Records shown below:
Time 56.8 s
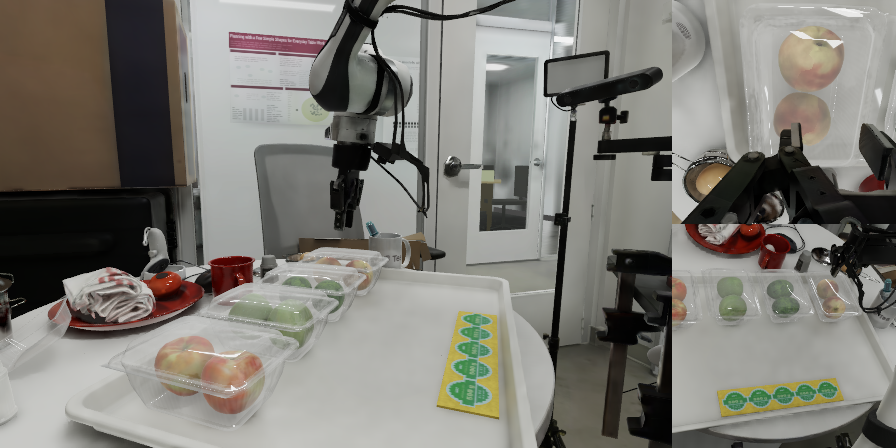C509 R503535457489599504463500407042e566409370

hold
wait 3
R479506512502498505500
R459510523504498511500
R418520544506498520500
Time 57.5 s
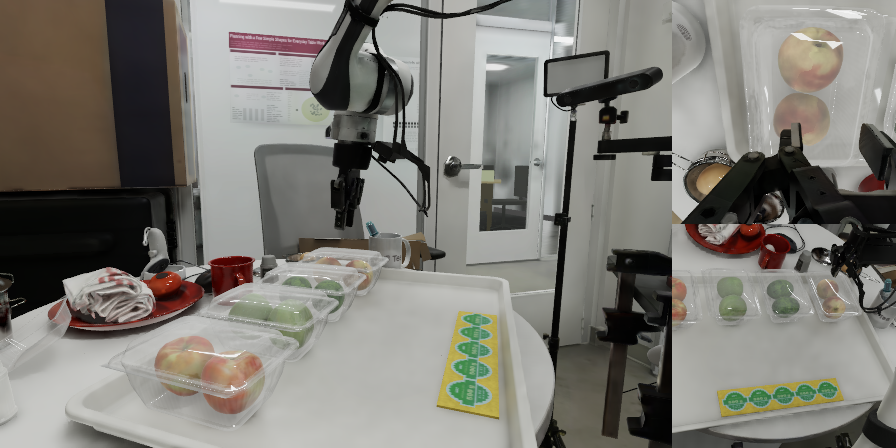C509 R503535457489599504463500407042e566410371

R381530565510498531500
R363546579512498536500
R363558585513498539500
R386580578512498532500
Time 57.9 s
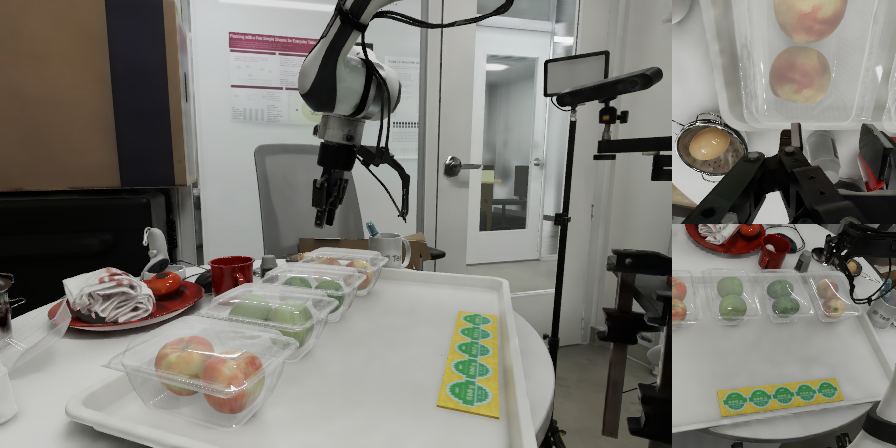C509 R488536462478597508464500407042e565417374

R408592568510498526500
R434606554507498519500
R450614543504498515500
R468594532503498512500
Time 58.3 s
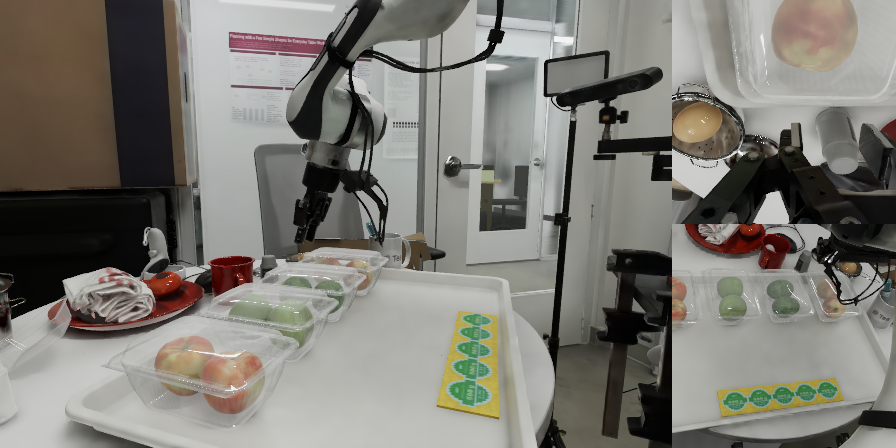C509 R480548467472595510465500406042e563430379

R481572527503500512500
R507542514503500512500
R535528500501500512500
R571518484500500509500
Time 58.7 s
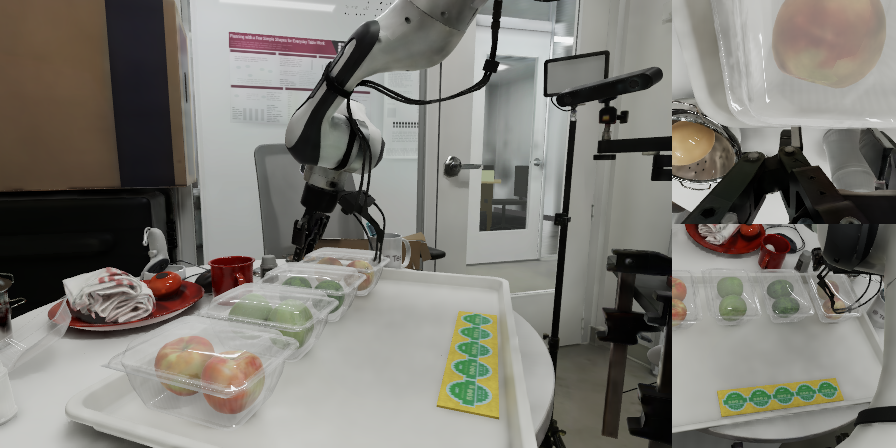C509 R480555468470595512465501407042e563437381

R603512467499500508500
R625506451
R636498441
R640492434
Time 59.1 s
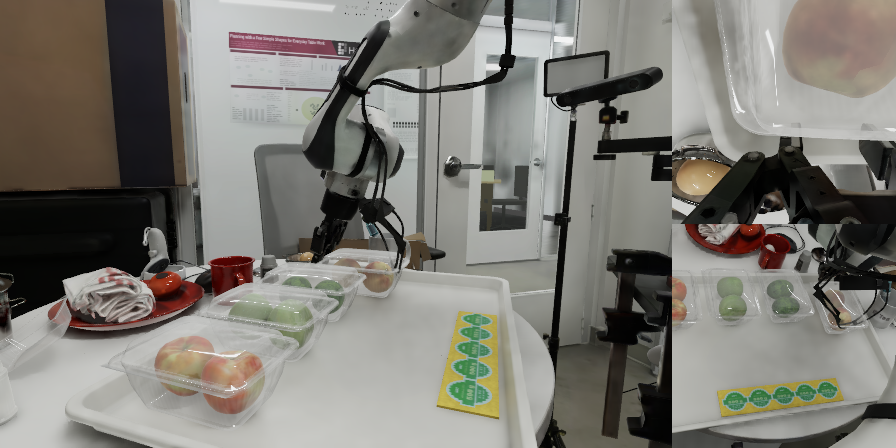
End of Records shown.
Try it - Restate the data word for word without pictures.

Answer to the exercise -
Time 56.8 s
C509 R503535457489599504463500407042e566409370

hold
wait 3
R479506512502498505500
R459510523504498511500
R418520544506498520500
Time 57.5 s
C509 R503535457489599504463500407042e566410371

R381530565510498531500
R363546579512498536500
R363558585513498539500
R386580578512498532500
Time 57.9 s
C509 R488536462478597508464500407042e565417374

R408592568510498526500
R434606554507498519500
R450614543504498515500
R468594532503498512500
Time 58.3 s
C509 R480548467472595510465500406042e563430379

R481572527503500512500
R507542514503500512500
R535528500501500512500
R571518484500500509500
Time 58.7 s
C509 R480555468470595512465501407042e563437381

R603512467499500508500
R625506451
R636498441
R640492434
Time 59.1 s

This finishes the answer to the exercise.